Чудовищным образом завороженный, я всмотрелся в черную дыру и различил мельтешение теней во мраке – мерзкие твари, словно черви, извивались во тьме, но не смели выйти наружу. Несомненно, они не выносили света, эти создания запредельной ночи, обреченные веками гнить взаперти.
И тогда меня объял невыразимый ужас, признак подступающего безумия. Наряду с крепнущим отвращением и сильным, до тошноты побуждением бежать от этой пещеры со всех ног, на меня накатило противоположное желание – проделать обратный путь вглубь катакомб, как до меня поступили остальные; спуститься туда, куда, кроме них, приговоренных и проклятых, еще никто не спускался; искать, повинуясь чудовищному принуждению, нижний мир, который человек вообразить не способен. То был черный свет, безмолвный вопль из пещер моего разума: вживленный в меня зов Твари, подобный всепроникающему колдовскому яду. Он манил меня войти в подземную дверь за стеной, которую воздвигли умирающие жители Йох-Вомбиса, чтобы навеки замуровать этих адских бессмертных пиявок, этих мрачных паразитов, что продлевают свои мерзкие жизни, питаясь мозгами мертвецов. Этот зов увлекал меня во тьму, где бродят зловонные, промышляющие некромантией Сущности, для которых эти дьявольские кровососущие пиявки лишь мелкие приспешники…
Только марсианские проводники удержали меня от возвращения в склепы. Я бился до последнего, я сражался с ними, когда они хватали меня своими губчатыми руками, но я был слишком измучен невероятными событиями прошедшего дня и не смог их побороть; и я снова потерял сознание, провалившись в бездонное ничто, из которого периодически пробуждался, сознавая, что меня несут через пустыню в направлении Игнарха.

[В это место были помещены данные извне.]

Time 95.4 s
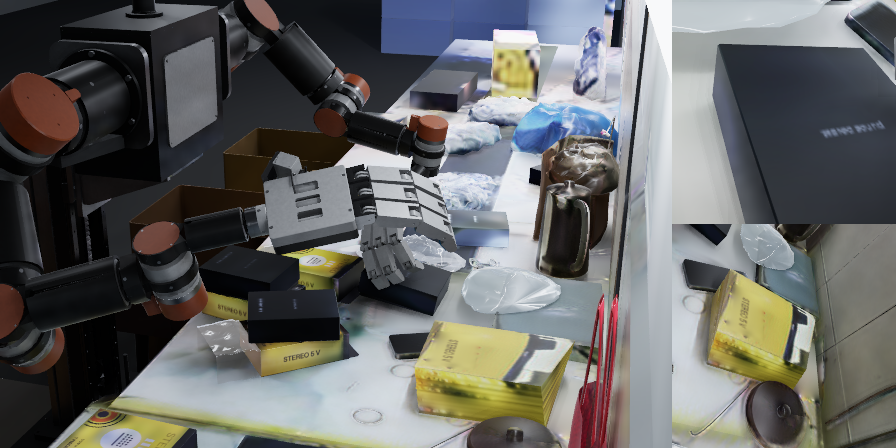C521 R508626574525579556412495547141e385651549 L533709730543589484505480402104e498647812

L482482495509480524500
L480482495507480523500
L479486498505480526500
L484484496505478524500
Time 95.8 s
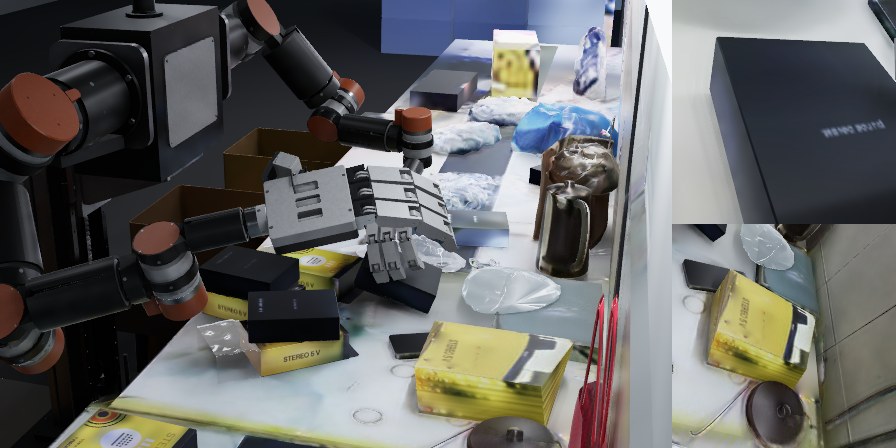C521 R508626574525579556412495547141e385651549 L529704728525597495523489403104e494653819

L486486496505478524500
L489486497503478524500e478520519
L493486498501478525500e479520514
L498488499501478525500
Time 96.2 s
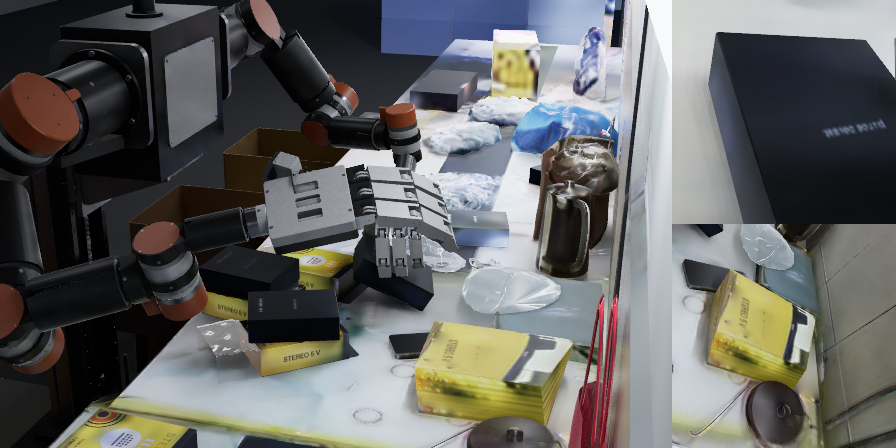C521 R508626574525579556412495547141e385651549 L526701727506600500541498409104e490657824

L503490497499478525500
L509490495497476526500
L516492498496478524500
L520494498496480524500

Вот моя история. Я старался ничего не упустить и не утратить связность, а это непросто для безумца… успеть все рассказать до того, как меня снова охватит помешательство, а это случится совсем скоро, это уже началось… Итак, я поведал вам свою историю… а вы все записали, правда? И теперь мне пришла пора вернуться в Йох-Вомбис, через пустыню, вниз через катакомбы к просторным склепам под ними. Что-то в моем мозгу отдает приказы и управляет мною… говорю вам, мне пора…
Вечный мир
Кристофер Чандон подошел к окну лаборатории, чтобы бросить последний взгляд на пустынный горный пейзаж, который ему, вероятно, больше никогда не доведется увидеть. Не без сожалений смотрел он на изрезанное ущелье и прошитые серебряной нитью говорливого ручейка готические тени елей, но сожаления эти не могли поколебать его решимости. За ущельем виднелся закованный в гранит склон, а дальше – ближайшие два пика Сьерра-Невады, серо-голубые, припорошенные первым осенним снегом. Седловина лежала как раз прямо по курсу: предполагаемый маршрут Чандона через пространственно-временной континуум пройдет через нее.

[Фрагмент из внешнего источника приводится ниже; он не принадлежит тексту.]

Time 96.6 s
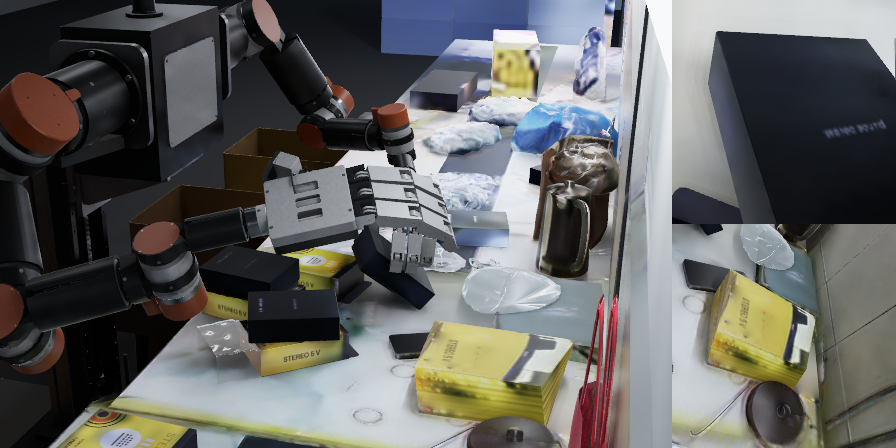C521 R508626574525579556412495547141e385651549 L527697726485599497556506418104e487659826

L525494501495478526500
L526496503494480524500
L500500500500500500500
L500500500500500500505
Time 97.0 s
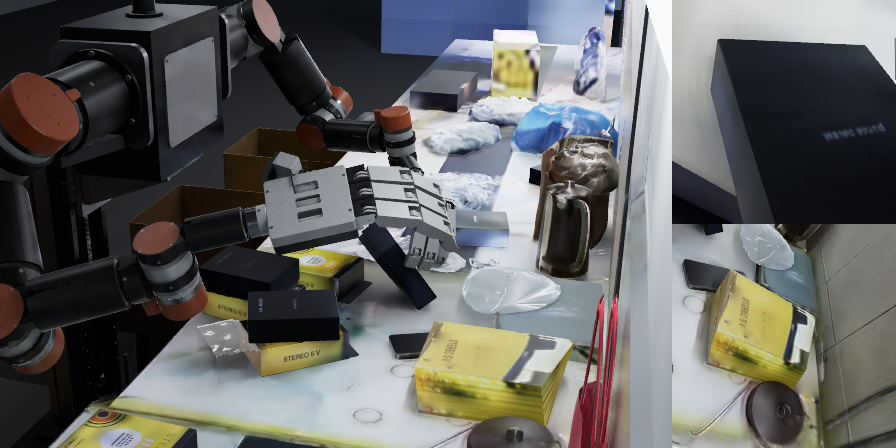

Он повернулся к большому цилиндру, который стоял на возвышении в центре комнаты. В создание этого необыкновенного, походившего на водолазный колокол агрегата было вложено так много лет, столько экспериментов и кропотливого труда. Дно и нижняя часть были изготовлены из металла, а купол – из сверхпрочного стекла. Внутри под углом в сорок градусов висел гамак. Чандон намеревался улечься в него и надежно пристегнуться, обеспечив тем самым все возможные меры безопасности в полете, который будет происходить на неведомой ему скорости. Лежа в удобном гамаке, он сможет любоваться сквозь прозрачное стекло на те дива, что повстречаются в пути.

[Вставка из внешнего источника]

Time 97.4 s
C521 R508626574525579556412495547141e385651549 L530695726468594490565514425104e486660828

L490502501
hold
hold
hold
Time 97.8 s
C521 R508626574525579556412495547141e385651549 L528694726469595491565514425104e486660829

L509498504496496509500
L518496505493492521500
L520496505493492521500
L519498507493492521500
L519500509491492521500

Прямо за цилиндром стоял серебристый диск десяти футов в диаметре, испещренный сотней крохотных отверстий. Позади него располагались многочисленные генераторы – они будут вырабатывать некую энергию, которую Чандон за неимением лучших идей окрестил отрицательной время-силой. Много труда он положил на то, чтобы отделить время-силу от позитивной энергии времени – гравитации четвертого измерения, которая порождает и контролирует цепочки событий. Отрицательная время-сила, тысячекратно увеличенная генераторами, должна переместить любой попавший под ее воздействие объект на неисчислимое расстояние в текущих пространстве и времени. С помощью такой штуки нельзя отправиться в прошлое или будущее, зато можно совершить мгновенный прыжок через временной поток, равномерно пронизывающий весь космос.
К несчастью, сконструировать мобильное средство передвижения, управляемое как ракета, на котором удалось бы вернуться потом назад, Чандону не удалось. Ему предстояло отважно ринуться прямо в неизвестность. Зато он встроил в цилиндр дыхательный аппарат, снабдил цилиндр электрическим освещением и обогревателем, да еще прихватил месячный запас еды и воды. Даже если его выкинет в открытый космос или в какой-нибудь мир, где человек выжить не в состоянии, он, по крайней мере, проживет достаточно долго и успеет осмотреться.
Вообще, Чандон надеялся, что цилиндр не зависнет в пустоте: согласно его теории, космические тела являлись ядрами притяжения для временно́й гравитации. Тогда выходило, что, если ослабить движущую силу, цилиндр непременно притянется к одному из таких тел.
Предстоящее путешествие сулило бесчисленное множество непредсказуемых опасностей, но Чандон предпочитал подвергнуться им, нежели проживать обычную земную жизнь со всей ее монотонной неизбежностью. Его всегда тяготили любые ограничения, и он страстно мечтал вырваться на неизведанные просторы. Если уж горизонт – то только такой, за который еще не ступала нога человека.
Когда Чандон отвернулся от горного пейзажа, сердце его сжалось от несказанного восторга. Путешественник забрался в цилиндр и пристегнулся. Аппарат был настроен таким образом, чтобы автоматически запустить генераторы в заданное время.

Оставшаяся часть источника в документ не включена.